Politica

Alleanze alla prova: Schlein rischia molto più di Meloni

Elly Schlein - foto AnsaElly Schlein – Ansa

Regionali 4,3 milioni al voto nelle due regioni: Umbria decisiva. Per la segretaria una nuova prova da leader della coalizione dopo la sconfitta in Liguria: una doppia vittoria rianimerebbe il fronte dell’alternativa, il fortino emiliano non basta. Conte teme il sorpasso da parte di Avs, Salvini quello di Forza Italia

Pubblicato circa 3 ore faEdizione del 17 novembre 2024
Andrea CarugatiINVIATO A BOLOGNA

Dopo la sconfitta di misura in Liguria (meno di 10mila voti di scarto) per il fronte progressista questo secondo tempo delle regionali in Emilia-Romagna e Umbria può rappresentare una rivincita piena o una mesta ritirata tra i confini rossi della roccaforte emiliana. Tutto dipende dai 700mila elettori umbri, assai meno dei 3,6 milioni dell’Emilia-Romagna, ma decisamente più importanti per dare il segno al voto del 17 e 18 novembre.

PER MELONI SUBIRE UN 2-1 sarebbe una vera battuta d’arresto, dopo una lunga serie di vittorie regionali arrivate dopo il suo insediamento a palazzo Chigi nel 2022. Tranne la Sardegna di Alessandra Todde, le destre hanno vinto ovunque, dal Piemonte alla Sicilia, passando per Friuli, Lombardia, Liguria, Lazio e Abruzzo, Molise e Basilicata.

Per la premier una doppia sconfitta, nei giorni in cui la Consulta ha parzialmente bocciato l’autonomia leghista, aprirebbe una faglia nella narrazione vittoriosa che è stata ancor più corroborata dal successo di Trump negli Usa. Nel caso di una vittoria solo in Umbria, invece, a palazzo Chigi si continuerebbe a navigare tranquilli, convinti che il fronte delle opposizioni non è (ancora) in grado di impensierire le destre.

PER ELLY SCHLEIN, che a differenza di Meloni (presente solo per il comizio finale a Perugia con gli altri leader) ha battuto palmo a palmo le due regioni, come aveva fatto con tutte quelle al voto da quando è stata eletta segretaria nel 2023, una doppia vittoria sarebbe un balsamo: non tanto per la sua leadership dentro il Pd, che non è uscita ammaccata neppure dalla Liguria visti i numeri del partito risalito al 28,4%. Ma per la possibilità di presentarsi come leader di un centrosinistra almeno potenzialmente competitivo in vista delle prossime politiche.

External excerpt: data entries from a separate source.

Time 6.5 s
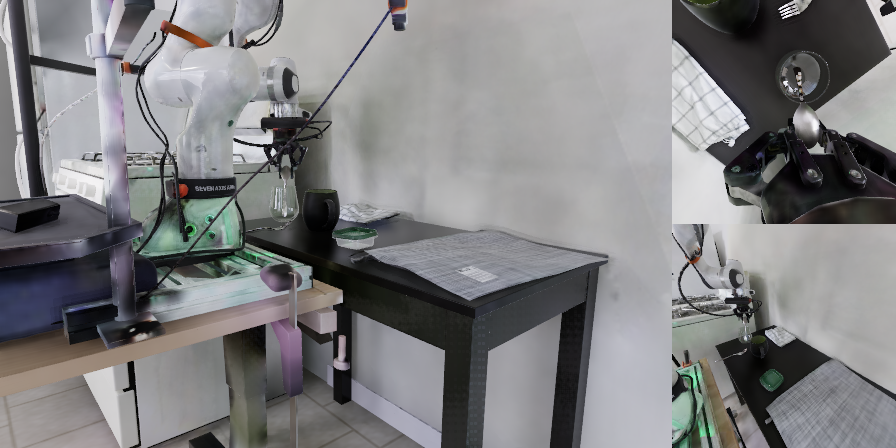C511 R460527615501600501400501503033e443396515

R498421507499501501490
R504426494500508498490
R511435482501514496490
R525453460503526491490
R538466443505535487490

L’effetto Sardegna, dopo 9 mesi, ormai è svanito: la coalizione di centrosinistra appare sempre più slabbrata, con i 5S in piena crisi di identità e di voti, e un centro che non riesce a darsi un profilo e una leadership convincenti. Vincere in Umbria, dove dietro a Stefania Proietti c’è tutto il campo larghissimo, vorrebbe dire che quel progetto sopravvive. Un’altra sconfitta darebbe invece forza a tutte le spinte centrifughe, che già si sono viste sulla manovra, dove le opposizioni hanno presentato emendamenti comuni su pochi punti, concentrandosi ognuna sulla propria agenda.

PERDERE IN UMBRIA, dunque, lascerebbe i dem ancora più soli nel coltivare il progetto di una coalizione alternativa alle destre. E dunque meno in grado di preoccupare l’inquilina di palazzo Chigi. Poco importa ricordare che nell’ottobre 2019 quando (subito dopo la nascita del governo Conte Due) Pd, M5S e sinistre si presentarono insieme in Umbria (con tanto di foto a Narni con tutti i leader), la destra trainata da Salvini vinse con venti punti di distacco, mentre stavolta si annuncia un testa a testa.

Segno che il fronte progressista ha fatto dei significativi passi in avanti anche in una terra che 5 anni fa si affidò alla Lega anche a causa di errori (e indagini) che coinvolsero il Pd al governo. Poco importa perché nelle urne di oggi e domani, come in Liguria a fine ottobre, alla fine conta chi conquisterà la regione. E Schlein, che ha fatto un’altra campagna pancia a terra, ha molto più da perdere di Meloni. Perché la leadership nel campo delle opposizioni, assegnatale dai numeri delle europee di giugno, ancora non si è stabilizzata. Come ha ricordato Romano Prodi venerdì sera, Meloni non ha scommesso un centesimo sull’Emilia e non si è neppure presentata al fianco della candidata Elena Ugolini. «Meglio di un’indagine demoscopica», ha sorriso il Professore.

CI SONO POI GLI ALTRI LEADER, che giocano partite delicate. Conte per la prima volta ha deciso di unirsi al Pd in Emilia, la terra dove il Movimento è nato proprio in opposizione al governo dei dem su temi come il no al cemento e alle grandi opere. Alle europee ha preso il 7%, alle scorse regionali (in solitaria), il 4,7%. In Liguria meno di un mese fa il 4,5%. Un risultato sotto il 4% acuirebbe i già gravi problemi dell’ex premier, anche in caso di vittoria di De Pascale. Soprattutto se anche in queste regioni al voto arrivasse il sorpasso da parte di Sinistra e Verdi, come in Liguria.

Lo stesso vale per la Lega: alle scorse regionali prese il 37% in Umbria e il 32% in Emilia-Romagna. Alle europee è stata superata da Forza Italia in Umbria (8,4 contro 6.8%) e ha pareggiato al 6% in Emilia. Un doppio sorpasso da parte di Tajani, dopo la botta sull’autonomia, sarebbe un duro colpo.